In most of these movies, an initial lack of talent and cohesiveness is overcome through the course of a long season. Usually, some big event serves as the turning point for their season, after which the team gels into a tight-knit, fun-loving group who learn to play together and maximize their respective skills. In the end, it’s the unity and all-for-one and one-for-all mentality that helps them win the day. Rick Vaughan comes out of the bullpen to strike out Clue Haywood. Paul Crewe decides he doesn’t care what the dishonest warden threatens to do to him. Jimmy Chitwood hits the shot that wins the state title for tiny Hickory High.

What rarely gets shown though, is what happens next. Few sports movies get sequels. There’s a reason for that. There’s a saying in sports that winning the first championship is easy; it’s the second one that’s hard. After winning for the first time, many teams experience a “post-championship lull.” What happens is that after winning a title or championship, many players and coaches begin to take their success for granted. They start to buy into their press clippings. They get caught up in the accolades and fame, and focus on themselves rather than the team.
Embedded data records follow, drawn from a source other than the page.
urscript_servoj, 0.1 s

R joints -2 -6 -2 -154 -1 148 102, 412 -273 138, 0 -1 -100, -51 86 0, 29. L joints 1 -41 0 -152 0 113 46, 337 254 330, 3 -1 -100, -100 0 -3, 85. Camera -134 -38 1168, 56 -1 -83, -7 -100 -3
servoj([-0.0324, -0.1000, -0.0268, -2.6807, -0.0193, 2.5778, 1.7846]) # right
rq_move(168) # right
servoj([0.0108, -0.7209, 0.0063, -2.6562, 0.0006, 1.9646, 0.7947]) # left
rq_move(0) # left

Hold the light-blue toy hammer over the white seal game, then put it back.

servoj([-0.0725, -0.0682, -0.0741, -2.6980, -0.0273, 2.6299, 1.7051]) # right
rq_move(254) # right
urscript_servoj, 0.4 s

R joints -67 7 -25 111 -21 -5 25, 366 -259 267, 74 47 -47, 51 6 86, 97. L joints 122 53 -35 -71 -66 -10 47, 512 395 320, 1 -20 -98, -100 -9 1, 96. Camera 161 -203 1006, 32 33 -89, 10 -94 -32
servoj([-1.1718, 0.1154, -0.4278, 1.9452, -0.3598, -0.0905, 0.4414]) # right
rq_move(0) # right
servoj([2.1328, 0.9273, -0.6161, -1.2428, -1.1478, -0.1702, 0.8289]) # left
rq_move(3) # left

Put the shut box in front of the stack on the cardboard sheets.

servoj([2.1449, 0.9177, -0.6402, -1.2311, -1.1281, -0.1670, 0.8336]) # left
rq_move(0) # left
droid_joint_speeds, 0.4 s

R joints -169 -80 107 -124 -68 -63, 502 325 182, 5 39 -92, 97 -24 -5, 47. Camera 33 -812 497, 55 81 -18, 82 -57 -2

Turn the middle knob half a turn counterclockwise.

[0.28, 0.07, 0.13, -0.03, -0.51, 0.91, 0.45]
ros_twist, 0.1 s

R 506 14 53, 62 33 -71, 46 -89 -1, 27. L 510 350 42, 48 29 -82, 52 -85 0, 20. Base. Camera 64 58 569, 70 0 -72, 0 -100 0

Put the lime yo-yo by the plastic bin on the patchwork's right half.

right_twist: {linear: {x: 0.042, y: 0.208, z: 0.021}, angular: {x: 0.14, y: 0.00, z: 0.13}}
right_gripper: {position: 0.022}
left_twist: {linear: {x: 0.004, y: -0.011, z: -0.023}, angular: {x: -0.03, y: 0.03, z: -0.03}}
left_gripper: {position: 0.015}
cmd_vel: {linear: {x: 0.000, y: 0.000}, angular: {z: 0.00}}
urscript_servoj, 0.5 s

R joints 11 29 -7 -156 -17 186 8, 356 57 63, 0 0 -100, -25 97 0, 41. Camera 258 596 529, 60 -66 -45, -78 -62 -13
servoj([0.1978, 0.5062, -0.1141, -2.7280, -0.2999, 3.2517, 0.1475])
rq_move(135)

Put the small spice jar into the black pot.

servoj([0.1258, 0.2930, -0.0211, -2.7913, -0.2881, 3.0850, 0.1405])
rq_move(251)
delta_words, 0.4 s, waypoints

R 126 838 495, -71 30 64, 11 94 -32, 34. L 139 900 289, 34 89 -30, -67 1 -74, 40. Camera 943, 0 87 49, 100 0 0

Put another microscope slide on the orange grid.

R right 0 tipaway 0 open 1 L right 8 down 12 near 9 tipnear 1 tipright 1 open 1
The chemistry, the unity that was there the year before disappears. Sometimes it can be recaptured. Often, it can’t.

It seems so obviously self-defeating. From the outside, as a fan, it’s easy to criticize. It’s easy to question how they could forget about what worked the year before so quickly and so easily. It’s so easy to think that you wouldn’t fall into the same trap if you were in their shoes.

Problem is, everyone says that. No politician promises that if you elect him, he’ll go to Washington and be as divisive and partisan as he can possibly be. Nobody tells a new girlfriend or boyfriend that they’re going to put their own wants and desires above the other persons. No one tells the person interviewing them for a new job that they’re going to back-stab and scheme their way to the interviewer’s position.

Everyone says that they want unity. Everyone says they want harmony. Everyone says they want to be a part of the team. And yet the workplace is full of resentment. The republicans and democrats in congress always seem more intent on deriding the other party’s plans than working together to find the best solutions. Families feud and rotate between hurling insults at each other and not speaking at all. Even the church of God is split into numerous denominations, to say nothing of the divisions within individual congregations.

In thermodynamics, scientists study and deal with the concept of entropy. Simplified down to the point that I can understand it, the idea behind entropy is that when left to itself, anything will decay into disorder. To see entropy in action, look at my desk a couple days after I clean it. Or your child’s room a couple hours after their last toy has been put away.

Intellectually, everyone wants unity. In our heads we know it makes sense. We know it makes life easier. We know it makes life happier. And yet we can’t help ourselves. Because of our sinful natures, because we live in a broken and sinful world…discord reigns. As much as we want unity, we can’t help ourselves. We get selfish. We put our own desires first. We put our own careers first. We resent others who are more popular or more successful. We want what they have. While we want unity and team-work, we end up with division and resentment.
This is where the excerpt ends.